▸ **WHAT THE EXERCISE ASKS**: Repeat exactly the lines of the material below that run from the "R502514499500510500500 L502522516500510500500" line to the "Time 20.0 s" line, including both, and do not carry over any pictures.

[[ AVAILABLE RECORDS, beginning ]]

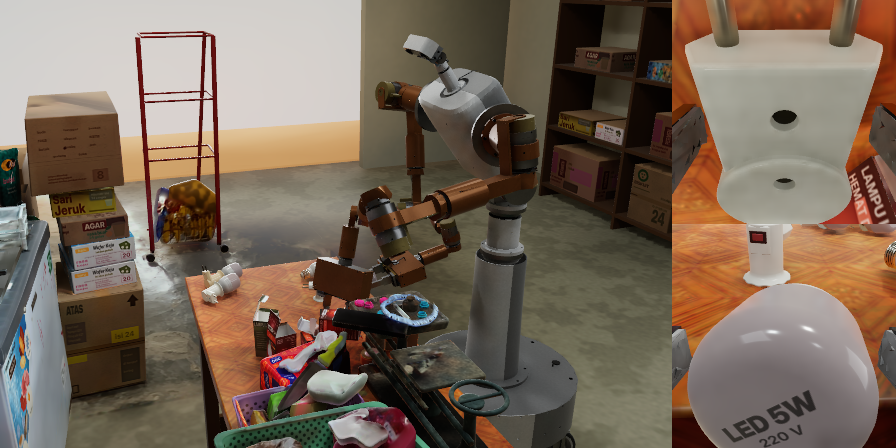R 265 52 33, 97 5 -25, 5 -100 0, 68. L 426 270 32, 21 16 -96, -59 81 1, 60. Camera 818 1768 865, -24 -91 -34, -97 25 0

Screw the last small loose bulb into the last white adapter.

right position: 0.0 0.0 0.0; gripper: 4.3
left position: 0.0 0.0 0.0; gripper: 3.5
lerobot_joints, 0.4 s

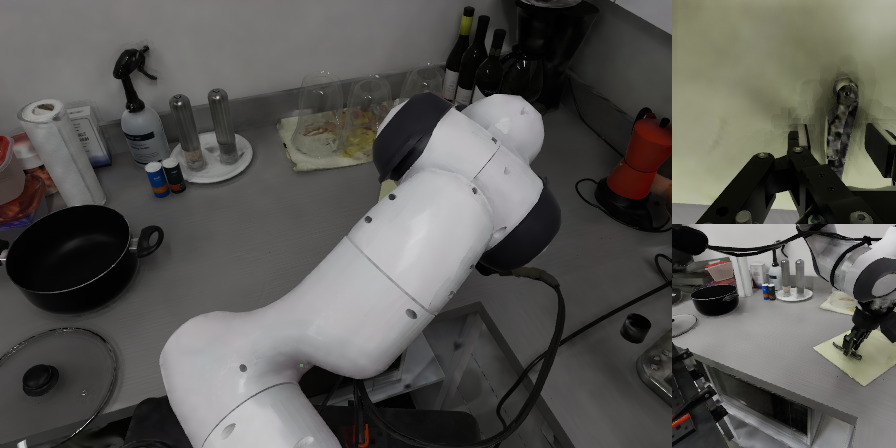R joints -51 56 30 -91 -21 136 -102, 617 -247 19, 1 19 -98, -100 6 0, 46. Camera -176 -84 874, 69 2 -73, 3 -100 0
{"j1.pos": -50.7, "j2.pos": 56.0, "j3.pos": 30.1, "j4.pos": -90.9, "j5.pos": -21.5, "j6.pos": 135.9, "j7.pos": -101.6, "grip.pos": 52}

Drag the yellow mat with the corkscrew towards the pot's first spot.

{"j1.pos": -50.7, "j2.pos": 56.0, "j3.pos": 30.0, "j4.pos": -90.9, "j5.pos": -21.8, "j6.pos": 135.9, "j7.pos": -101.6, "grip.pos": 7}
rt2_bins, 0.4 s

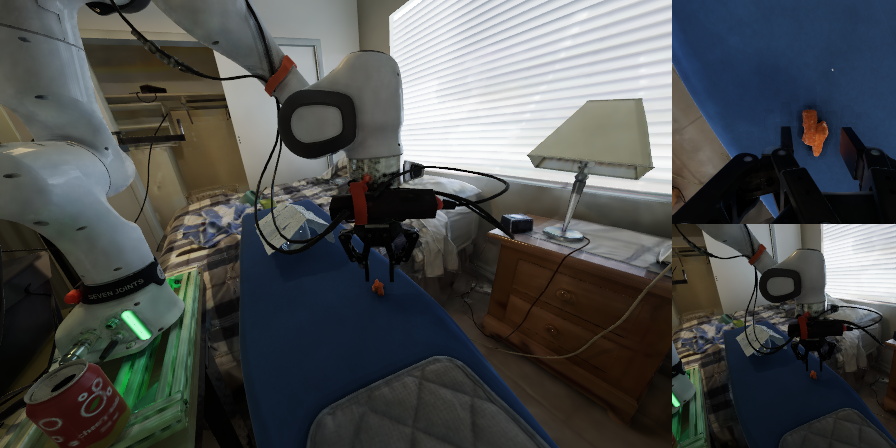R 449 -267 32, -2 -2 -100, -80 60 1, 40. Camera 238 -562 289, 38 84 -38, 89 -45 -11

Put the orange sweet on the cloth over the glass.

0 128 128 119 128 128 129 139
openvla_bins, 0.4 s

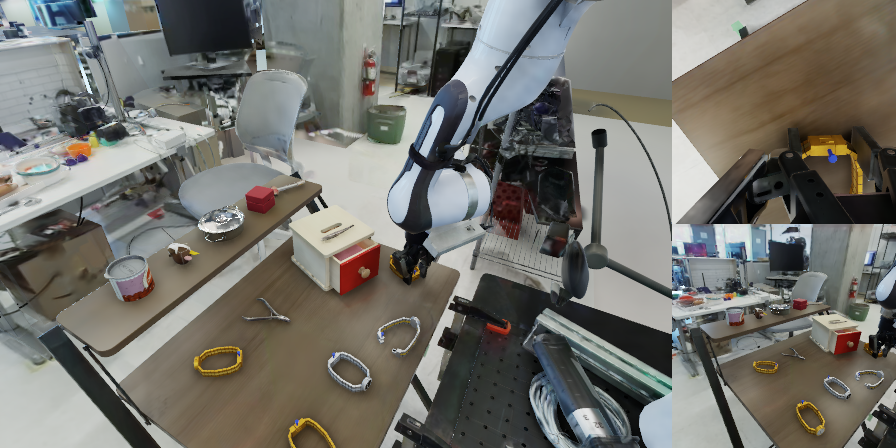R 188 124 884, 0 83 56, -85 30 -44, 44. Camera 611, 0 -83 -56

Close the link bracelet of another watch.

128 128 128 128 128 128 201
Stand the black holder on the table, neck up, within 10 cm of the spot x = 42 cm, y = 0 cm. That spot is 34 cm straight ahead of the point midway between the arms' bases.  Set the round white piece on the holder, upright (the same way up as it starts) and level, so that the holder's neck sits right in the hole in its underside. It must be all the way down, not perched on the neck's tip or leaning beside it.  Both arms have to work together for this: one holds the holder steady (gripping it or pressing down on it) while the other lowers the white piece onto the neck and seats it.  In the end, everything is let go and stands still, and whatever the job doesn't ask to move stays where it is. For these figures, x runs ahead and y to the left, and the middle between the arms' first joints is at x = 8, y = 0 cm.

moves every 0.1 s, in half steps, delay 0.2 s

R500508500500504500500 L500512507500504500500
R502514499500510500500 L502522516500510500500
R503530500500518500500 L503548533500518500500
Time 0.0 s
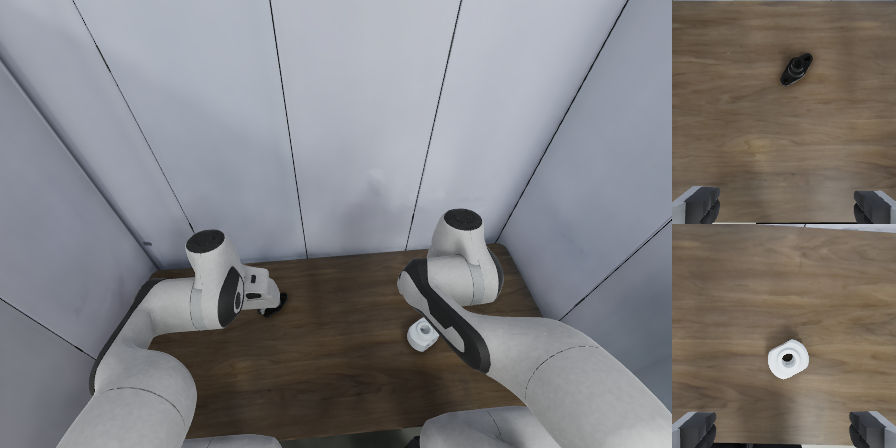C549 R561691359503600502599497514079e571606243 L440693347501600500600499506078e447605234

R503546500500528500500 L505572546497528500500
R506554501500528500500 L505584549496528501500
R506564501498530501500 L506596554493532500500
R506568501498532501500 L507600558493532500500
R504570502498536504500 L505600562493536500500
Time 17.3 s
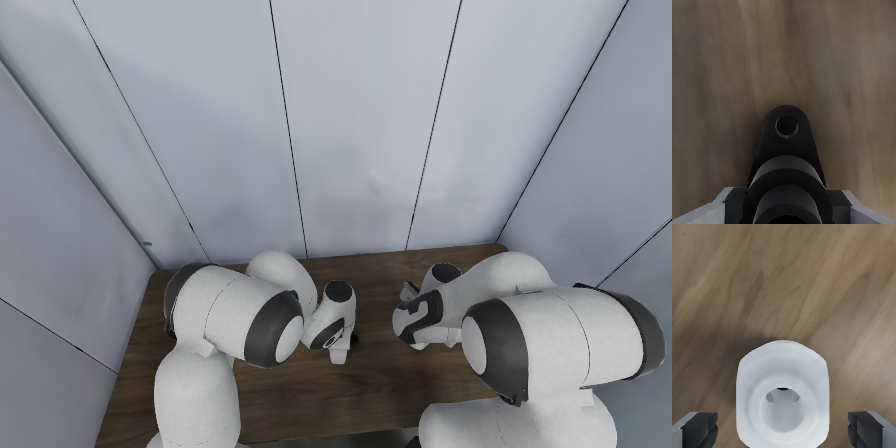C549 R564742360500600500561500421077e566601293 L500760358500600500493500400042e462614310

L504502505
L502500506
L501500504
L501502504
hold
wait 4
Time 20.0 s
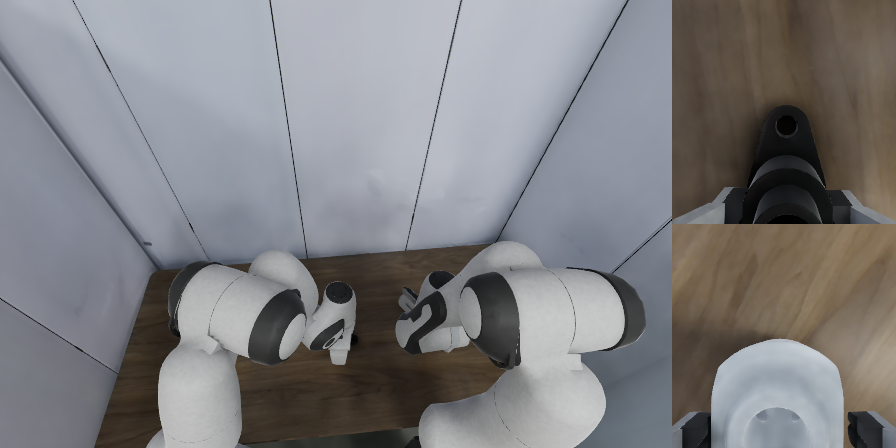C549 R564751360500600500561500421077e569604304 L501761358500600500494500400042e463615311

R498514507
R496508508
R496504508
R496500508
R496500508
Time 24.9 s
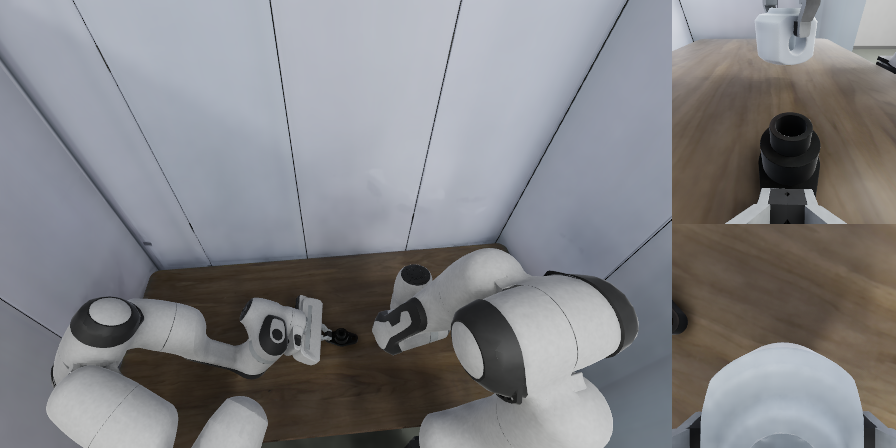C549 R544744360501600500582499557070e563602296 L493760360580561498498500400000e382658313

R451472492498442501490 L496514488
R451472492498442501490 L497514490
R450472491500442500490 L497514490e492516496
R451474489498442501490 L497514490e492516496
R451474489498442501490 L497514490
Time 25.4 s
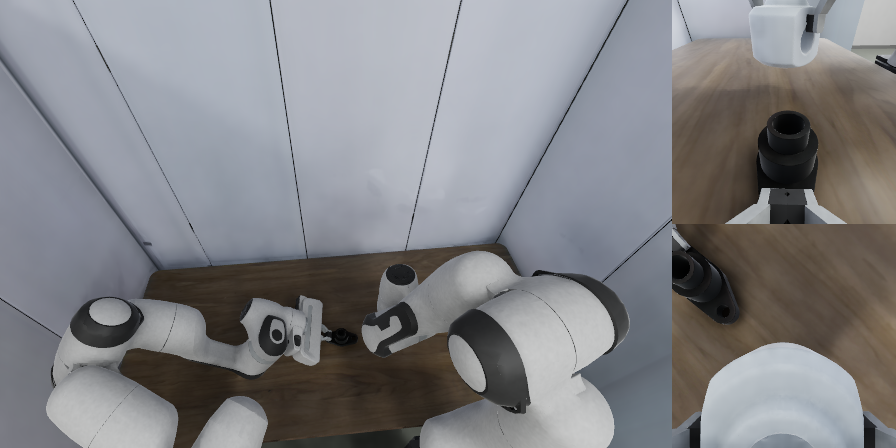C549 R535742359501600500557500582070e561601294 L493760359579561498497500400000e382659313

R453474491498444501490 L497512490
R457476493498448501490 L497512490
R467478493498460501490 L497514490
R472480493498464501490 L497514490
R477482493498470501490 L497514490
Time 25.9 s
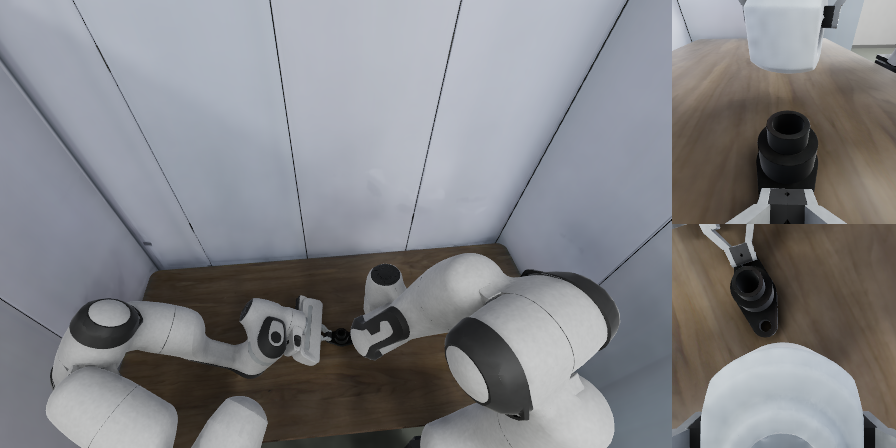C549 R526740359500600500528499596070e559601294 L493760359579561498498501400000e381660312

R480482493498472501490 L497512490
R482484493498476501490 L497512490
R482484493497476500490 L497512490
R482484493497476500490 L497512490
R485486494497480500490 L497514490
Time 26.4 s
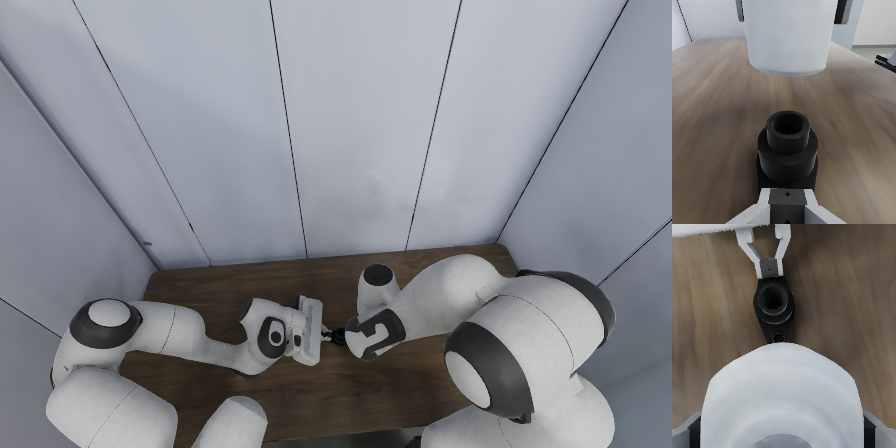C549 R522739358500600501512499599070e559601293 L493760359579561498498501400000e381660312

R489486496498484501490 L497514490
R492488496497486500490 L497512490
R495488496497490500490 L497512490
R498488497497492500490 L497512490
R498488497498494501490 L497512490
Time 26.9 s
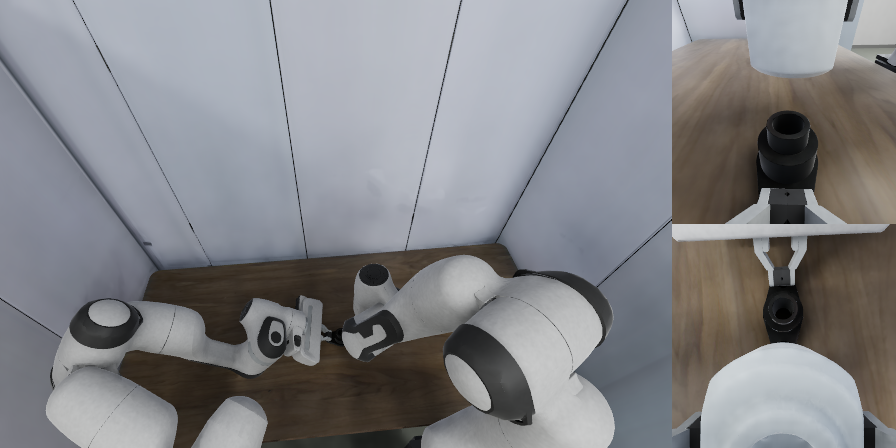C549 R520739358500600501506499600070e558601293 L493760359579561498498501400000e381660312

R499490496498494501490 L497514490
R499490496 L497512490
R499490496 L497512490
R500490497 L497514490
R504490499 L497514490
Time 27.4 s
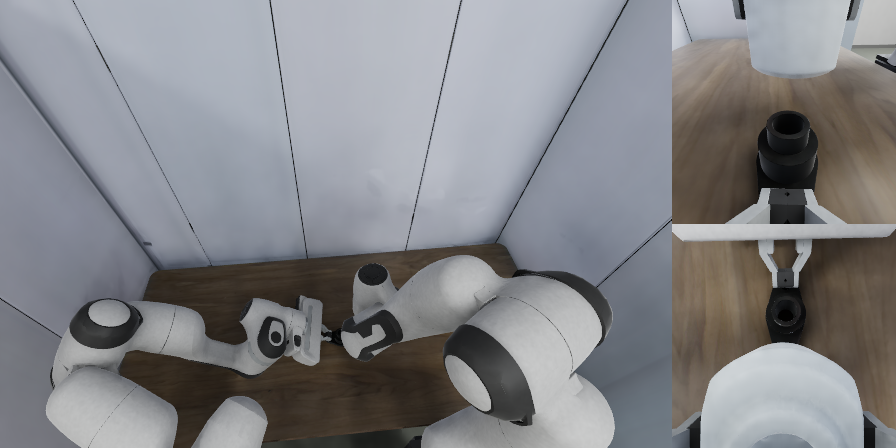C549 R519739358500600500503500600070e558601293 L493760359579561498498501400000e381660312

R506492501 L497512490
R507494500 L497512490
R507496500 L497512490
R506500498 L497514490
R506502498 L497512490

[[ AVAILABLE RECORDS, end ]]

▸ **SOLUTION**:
R502514499500510500500 L502522516500510500500
R503530500500518500500 L503548533500518500500
Time 0.0 s
C549 R561691359503600502599497514079e571606243 L440693347501600500600499506078e447605234

R503546500500528500500 L505572546497528500500
R506554501500528500500 L505584549496528501500
R506564501498530501500 L506596554493532500500
R506568501498532501500 L507600558493532500500
R504570502498536504500 L505600562493536500500
Time 17.3 s
C549 R564742360500600500561500421077e566601293 L500760358500600500493500400042e462614310

L504502505
L502500506
L501500504
L501502504
hold
wait 4
Time 20.0 s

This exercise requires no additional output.